Last month, we wrote about the rise of AI code – and why it’s critical that human developers remain responsible for outputs, even when they leverage AI tools. Now, a new report from CodeRabbit (which, by the way, is an AI-powered code review tool – worth knowing the context behind their research) lays the risks out in numbers.
The researchers analysed 470 real GitHub open-source pull requests (PRs), comparing 320 labelled as AI co-authored with 150 treated as human-only, and normalised findings as issue rates per 100 PRs. The average AI PR produced 10.83 findings vs 6.45 for human PRs – about 1.7× more issues.

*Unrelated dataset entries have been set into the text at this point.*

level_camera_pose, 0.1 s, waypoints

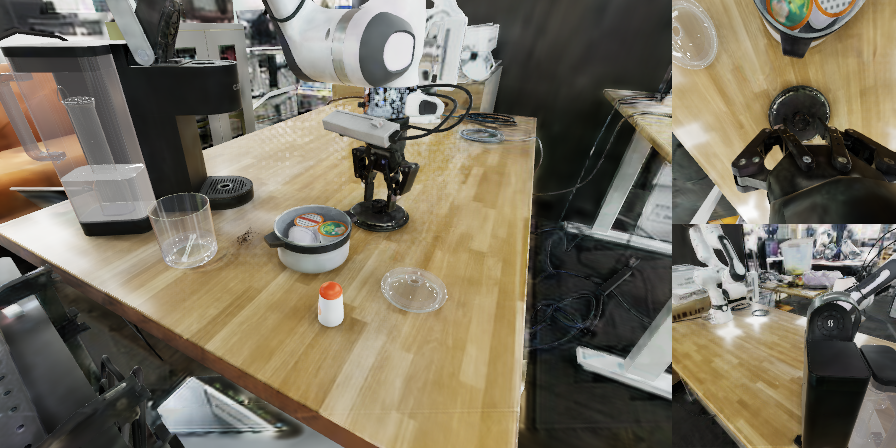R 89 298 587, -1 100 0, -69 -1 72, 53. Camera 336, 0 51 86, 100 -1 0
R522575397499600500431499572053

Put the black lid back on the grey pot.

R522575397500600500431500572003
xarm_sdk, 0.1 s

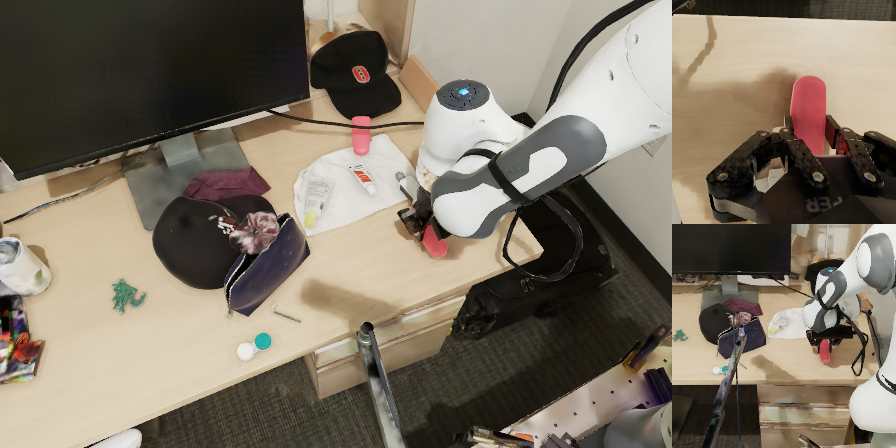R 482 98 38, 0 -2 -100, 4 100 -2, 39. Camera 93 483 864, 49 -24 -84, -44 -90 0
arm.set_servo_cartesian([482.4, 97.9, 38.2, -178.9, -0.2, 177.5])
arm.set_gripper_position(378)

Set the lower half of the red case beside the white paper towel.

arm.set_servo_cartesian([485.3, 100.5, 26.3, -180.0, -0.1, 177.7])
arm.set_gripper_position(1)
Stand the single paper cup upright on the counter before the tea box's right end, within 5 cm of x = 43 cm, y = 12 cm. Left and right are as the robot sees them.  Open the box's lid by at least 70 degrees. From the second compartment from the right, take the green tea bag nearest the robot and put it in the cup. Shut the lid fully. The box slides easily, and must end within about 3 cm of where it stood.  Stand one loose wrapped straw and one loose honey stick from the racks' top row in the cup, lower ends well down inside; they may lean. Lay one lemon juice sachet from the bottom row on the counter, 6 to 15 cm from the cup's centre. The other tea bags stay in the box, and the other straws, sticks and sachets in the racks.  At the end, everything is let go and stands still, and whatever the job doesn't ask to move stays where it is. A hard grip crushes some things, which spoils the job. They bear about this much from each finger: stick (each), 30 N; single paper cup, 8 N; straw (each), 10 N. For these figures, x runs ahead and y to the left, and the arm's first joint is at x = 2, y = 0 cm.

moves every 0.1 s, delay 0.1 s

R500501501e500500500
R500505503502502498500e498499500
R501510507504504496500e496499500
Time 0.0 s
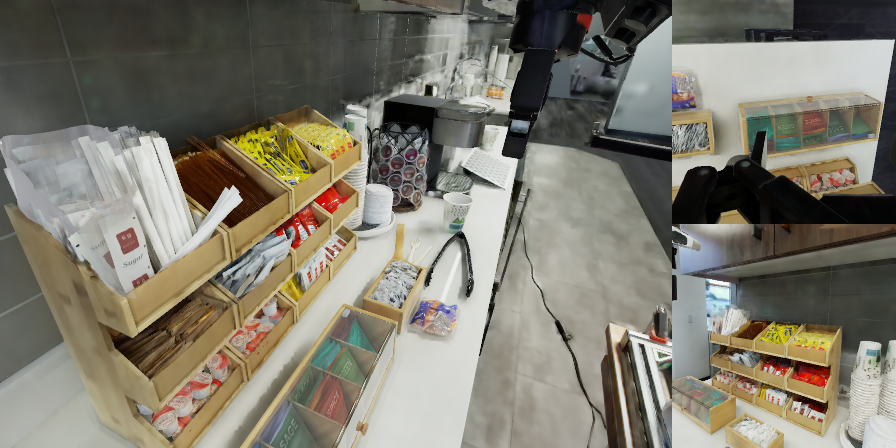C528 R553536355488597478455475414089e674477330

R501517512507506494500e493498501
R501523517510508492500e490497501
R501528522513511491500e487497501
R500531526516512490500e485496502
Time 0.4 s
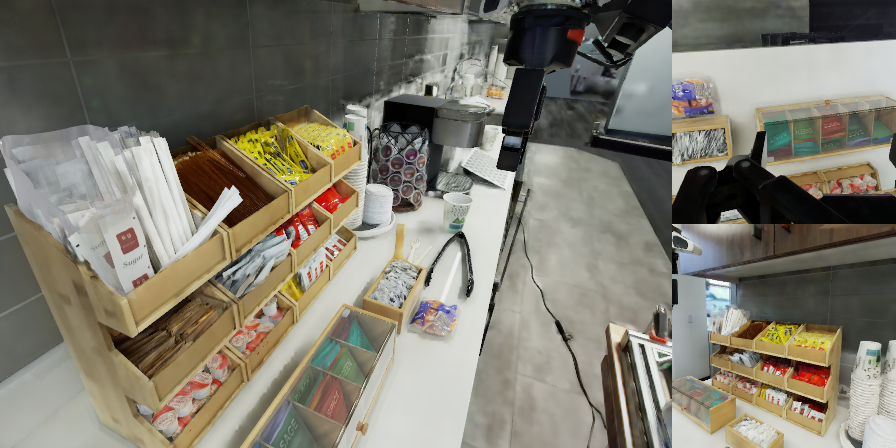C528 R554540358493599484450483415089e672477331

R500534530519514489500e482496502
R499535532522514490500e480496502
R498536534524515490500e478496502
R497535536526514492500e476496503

This shows that any organisation using AI to write code needs to make sure they have the capacity to review the output.
The hidden cost is the long tail
Stepping away from the averages for a moment, the report shows AI PRs have a much heavier tail. At the 90th percentile* AI PRs hit 26 issues vs 12.3 for humans; by the 95th percentile, it’s 39.2 vs 22.65.
*(Here, ‘90th percentile’ means the number of issues found in the worst-reviewed 10% of pull requests).
In practice, that means more PRs that stall pipelines, burn reviewer attention, and increase the chance something serious slips through simply because everyone’s skimming.
Along with volume, the severity of issues rises
More findings would be manageable if they were mostly cosmetic. But unfortunately, they aren’t.
When normalised per 100 PRs, critical issues rise from 240 (human) to 341 (AI) – that’s 1.4× higher. Major issues jump from 257 to 447 – 1.7× higher. This suggests AI isn’t just adding noise; it’s increasing the count of defects with real production blast radius.
Where the gap is widest: logic, correctness, and the boring stuff
Top-level category comparisons put logic and correctness at the centre of the gap: 570 findings per 100 AI PRs vs 326 for humans (1.75×).
If we dig deeper, the pattern becomes more actionable. Algorithm and business-logic mistakes show up 194.28 times per 100 AI PRs vs 86 for humans (2.25× higher). Error and exception-handling gaps are nearly doubled (70.37 vs 36; 1.97×). Concurrency control and null-pointer risks also rise sharply.
These are exactly the defects that tend to evade superficial review: the code ‘looks right’, compiles, and even passes happy-path tests – until it hits the edge case that was never modelled.
Security: fewer findings than correctness, but riskier
Security findings are also higher: 94 vs 60 per 100 PRs (1.57×). The standout is improper password handling (hardcoded credentials, unsafe hashing, ad-hoc auth logic): 65.99 vs 35 (1.88×).
And the way the report frames this is worth taking seriously: these aren’t exotic AI-only flaws. They’re foundational mistakes that are appearing more often.
A nuance you should remember
Not everything gets worse. Humans showed more spelling errors and slightly more testability issues in this dataset, which we think is a helpful reminder that ‘human-only’ isn’t a quality guarantee – it’s just a different risk profile.
If you’re adopting AI coding tools, the report suggests your review discipline needs to evolve: focus hard on domain logic, error paths, dependency ordering, concurrency, and credential-handling defaults – and assume you’ll see more spiky PRs that require deeper scrutiny.